Setelah berdosa manusia harus mengalami maut, jika demikaian apakah manusia tidak memiliki kekekalan? Jawabnya, manusia tetap kekal adanya. Sebagai bukti mari melihat beberapa ayat di Maz 73:24-26. Sangat jelas di sana bahwa manusia itu kekal adanya. Di dalam PL banyak ayat lagi yang menjelaskan dengan rinci tentang kekekalan manusia, sedangkan di PB juga terdapat banyak sekali ayat-ayat yang berbicara tentang kebangkitan orang mati, kehidupan kekal, adanya surge dan neraka. Semuanya itu memberikan bukti yang jelas bahwa manusia memiliki kekekalan dan adanya kehidupan di seberang maut. Memahami konsep ini maka kita akan mudah menjawab pemahaman saksi yehova tentang “jiwa yang musnah” dan “ketiadaan neraka”.

Kenapa harus ada neraka? Karena Allah itu adil dan sifat keadilannya tidak akan pernah hilang. Membuang keberadaan neraka dan kekekalan jiwa berarti membuang sifat keadilan Allah. Itu adalah pikiran yang sangat bodoh. Jiwa tidak mungkin musnah demikian kata Alkitab.

Kalau jiwa tidak musnah, adanya kekekalan dan nyatanya surga neraka maka apa yang harus kita lakukan? Amsal 11:4; 27:24;2 korintus 4:16-18. Hidup harus memiliki orientasi yang jelas! Kita hidup untuk perkara kekal dan bukan perkara dunia, sangat celaka kalau hidup hanya dengan orientasi duniawi. Semua akan kembali kepada pencipta oleh karena itu selama diberikan kesempatan hidup kita harus tetap mengingat bahwa suatu saat hidup ini akan berakhir.

Dengan demikian maka perkara kehidupan setelah kematian penting untuk direnungkan. Yohanes 14 dan Yoh 3:16 memberikan jawabnya dengan jelas. Apabila kita ingin berada di dalam kekekalan sorga maka serahkan diri kepada Yesus, percayalah bahwa Dia sudah membasuh dosa kita di kayu salib, dan melalui karya keselamatan-Nya kita pasti masuk ke dalam kekekalan sorga.

Bagi setiap kita yang belum beriman kepada Yesus, sadarilah sebelum terlambat. Neraka itu sungguh ada dan jiwa kita ini kekal adanya. Jangan bodoh, bertobat dan percayalah kepada Yesus sekarang juga. Sebagai anak Allah yang mempunyai jaminan yang kekal setelah kekekalan akan memberikan respon yang berbeda terhadap hidup, keluarga, pelayanan, uang, hoby,dll. Hidup dengan pengharapan sorga akan lebih optimis dan produktif dibandingkan dengan mereka yang pasrah dan tidak mengerti tentang perkara kekekalan. Filsafat bodoh mengatakan “marilah kita makan dan minum karena besok kita akan mati” ini adalah kecerobohan hidup. Surga dan neraka itu nyata, jiwa ini tidak bias binasa. Renungkanlah sekarang, bagaimana kita hidup dan kemana kita pergi.

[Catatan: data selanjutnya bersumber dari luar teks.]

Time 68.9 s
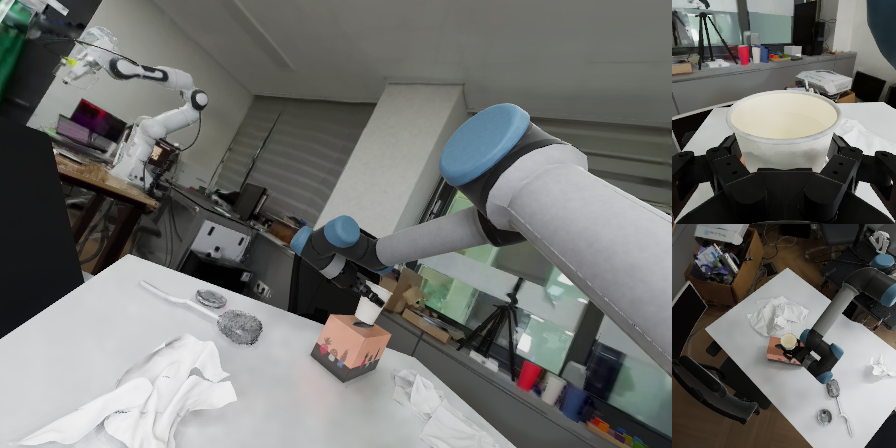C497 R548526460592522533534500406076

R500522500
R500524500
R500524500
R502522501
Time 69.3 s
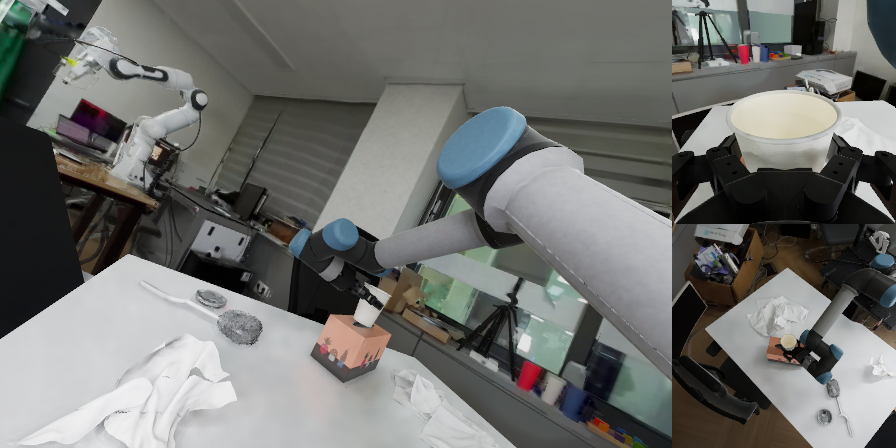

Ada pendapat yang mengatakan “orang Kristen itu hanya menciptakan sorga dalam pikirannya untuk melarikan diri dari dunia yang penuh penderitaan, itu hanyalah candu agar tidak gelisah dalam hidup” sekarang mari kita melihat beberapa perkara, kenapa bayi ingin lahir?kenapa ulat ingin jadi kupu-kupu?kenapa anak ayam ingin keluar dari cangkang? Jawabannya karena secara sadar mereka tahu, walaupun belum mengalaminya bahwa ada kehidupan di luar rahim, ada kehidupan di luar cangkang, ada wujud kupu-kupu. Ini adalah seruan jiwa dari seorang manusia, kita yakin sorga dan neraka sungguh ada, ini buka suatu pelarian pikiran.

Justru orang-orang yang mengatakan semua ini hanya “candu” adalah orang-orang yang sedang melarikan diri dari realitas yang sebenarnya karena mereka sendiri tidak siap berhadapan dengan kekekalan. Hidup yang sangat naïf.

Terima kasih Tuhan untuk keselamatan yang Engkau berikan, sekarang hidupku akan berorientasi kepada kekekalan, dengan iman mataku memandang ke sorga, kepada Engkau penyelamatku.